Draw the Lewis structure for phosphite, PO3-.

Draw the Lewis structure for phosphite, PO3-. What is the molecular geometry of this ion? a) Trigonal planar b) Trigonal pyramidal c) Trigonal bipyramidal d) None of the above 22. Draw the Lewis structure for iodine tribromide, IBr3. What is the molecular geometry of this molecule? a) Trigonal planar b) Trigonal pyramidal c) Trigonal bipyramidal d) None of the above

The Correct Answer and Explanation is:

Let’s break down both molecules and their molecular geometries.

1. Phosphite Ion, PO₃³⁻:

To begin, the phosphite ion (PO₃³⁻) consists of one phosphorus (P) atom and three oxygen (O) atoms. Phosphorus in the center, as it is less electronegative than oxygen, forms single bonds with the oxygen atoms.
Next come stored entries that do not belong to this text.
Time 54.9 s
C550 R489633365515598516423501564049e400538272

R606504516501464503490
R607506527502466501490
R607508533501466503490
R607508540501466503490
The ion carries a -3 charge, so we need to account for the extra electrons in the structure.

Lewis Structure for PO₃³⁻:

• Step 1: Phosphorus (P) is the central atom since it is less electronegative.
• Step 2: Each oxygen atom forms a single bond with phosphorus. Phosphorus will need three bonds to satisfy the valency of three bonds.
• Step 3: After bonding, oxygen atoms each have lone pairs to complete their octets. Due to the -3 charge, one of the oxygen atoms will likely have an extra lone pair to carry the negative charge.

After placing all the electrons, you will notice that the phosphite ion has three bonding regions around the central phosphorus atom. Each oxygen atom is involved in a single bond with phosphorus, and there are lone pairs on oxygen atoms. The phosphite ion has a trigonal planar electron domain geometry around phosphorus. Since there are no lone pairs on phosphorus, the molecular geometry is also trigonal planar.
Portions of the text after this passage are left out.